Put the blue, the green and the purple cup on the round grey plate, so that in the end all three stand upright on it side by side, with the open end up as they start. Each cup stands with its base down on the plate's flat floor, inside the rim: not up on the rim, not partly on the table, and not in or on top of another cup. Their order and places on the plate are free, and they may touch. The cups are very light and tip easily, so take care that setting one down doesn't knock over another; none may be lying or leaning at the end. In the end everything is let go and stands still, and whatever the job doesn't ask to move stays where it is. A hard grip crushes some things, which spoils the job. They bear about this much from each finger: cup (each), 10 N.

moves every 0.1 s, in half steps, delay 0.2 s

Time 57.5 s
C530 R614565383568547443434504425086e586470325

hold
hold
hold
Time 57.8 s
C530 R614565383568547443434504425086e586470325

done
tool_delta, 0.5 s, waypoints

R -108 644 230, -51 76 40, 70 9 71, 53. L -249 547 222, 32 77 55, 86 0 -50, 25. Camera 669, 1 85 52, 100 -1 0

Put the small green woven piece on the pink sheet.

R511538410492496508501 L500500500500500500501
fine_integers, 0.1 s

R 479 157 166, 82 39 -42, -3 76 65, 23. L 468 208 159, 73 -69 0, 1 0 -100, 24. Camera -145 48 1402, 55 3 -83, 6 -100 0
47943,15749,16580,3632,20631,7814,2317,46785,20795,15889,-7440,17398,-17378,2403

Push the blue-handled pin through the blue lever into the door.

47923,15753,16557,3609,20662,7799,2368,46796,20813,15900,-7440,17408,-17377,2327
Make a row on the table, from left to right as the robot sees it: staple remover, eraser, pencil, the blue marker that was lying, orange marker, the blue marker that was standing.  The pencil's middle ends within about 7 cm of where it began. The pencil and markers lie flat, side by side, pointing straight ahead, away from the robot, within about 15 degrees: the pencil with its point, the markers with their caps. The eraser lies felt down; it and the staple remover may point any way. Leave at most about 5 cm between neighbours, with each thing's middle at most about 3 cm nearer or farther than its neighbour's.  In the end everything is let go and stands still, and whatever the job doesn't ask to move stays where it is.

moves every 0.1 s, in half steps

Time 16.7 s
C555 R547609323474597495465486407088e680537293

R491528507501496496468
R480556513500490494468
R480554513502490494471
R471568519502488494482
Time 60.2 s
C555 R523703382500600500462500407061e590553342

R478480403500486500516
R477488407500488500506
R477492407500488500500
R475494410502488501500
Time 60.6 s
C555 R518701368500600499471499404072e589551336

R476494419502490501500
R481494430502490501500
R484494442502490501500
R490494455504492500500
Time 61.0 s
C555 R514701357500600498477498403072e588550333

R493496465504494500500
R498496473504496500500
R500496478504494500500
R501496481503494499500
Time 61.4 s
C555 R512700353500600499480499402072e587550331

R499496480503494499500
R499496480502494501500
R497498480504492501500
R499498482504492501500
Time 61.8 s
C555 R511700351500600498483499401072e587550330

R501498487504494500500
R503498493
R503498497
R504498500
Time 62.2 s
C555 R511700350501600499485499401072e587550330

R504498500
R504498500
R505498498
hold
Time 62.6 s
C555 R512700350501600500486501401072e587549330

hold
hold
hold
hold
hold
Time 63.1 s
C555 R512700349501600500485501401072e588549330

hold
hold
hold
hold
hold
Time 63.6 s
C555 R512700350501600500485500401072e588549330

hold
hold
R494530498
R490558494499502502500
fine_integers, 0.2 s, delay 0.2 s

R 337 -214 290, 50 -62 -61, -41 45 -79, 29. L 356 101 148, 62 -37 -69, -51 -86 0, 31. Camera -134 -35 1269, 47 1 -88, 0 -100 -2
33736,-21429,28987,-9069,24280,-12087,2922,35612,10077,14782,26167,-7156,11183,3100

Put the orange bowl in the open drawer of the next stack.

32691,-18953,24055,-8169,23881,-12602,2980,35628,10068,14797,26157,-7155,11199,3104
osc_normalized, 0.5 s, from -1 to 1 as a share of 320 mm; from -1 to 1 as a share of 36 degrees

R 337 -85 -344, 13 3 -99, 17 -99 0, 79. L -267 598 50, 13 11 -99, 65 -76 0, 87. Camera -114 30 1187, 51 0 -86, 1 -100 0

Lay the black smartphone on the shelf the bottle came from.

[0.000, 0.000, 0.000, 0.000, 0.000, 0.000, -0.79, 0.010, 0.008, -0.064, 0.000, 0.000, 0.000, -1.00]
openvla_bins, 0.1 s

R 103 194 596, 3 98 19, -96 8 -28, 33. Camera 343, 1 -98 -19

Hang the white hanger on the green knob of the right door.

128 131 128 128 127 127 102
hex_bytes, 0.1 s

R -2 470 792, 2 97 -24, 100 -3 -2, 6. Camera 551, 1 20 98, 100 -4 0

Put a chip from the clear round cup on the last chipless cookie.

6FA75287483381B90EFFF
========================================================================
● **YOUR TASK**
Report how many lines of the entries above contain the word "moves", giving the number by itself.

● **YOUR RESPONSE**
2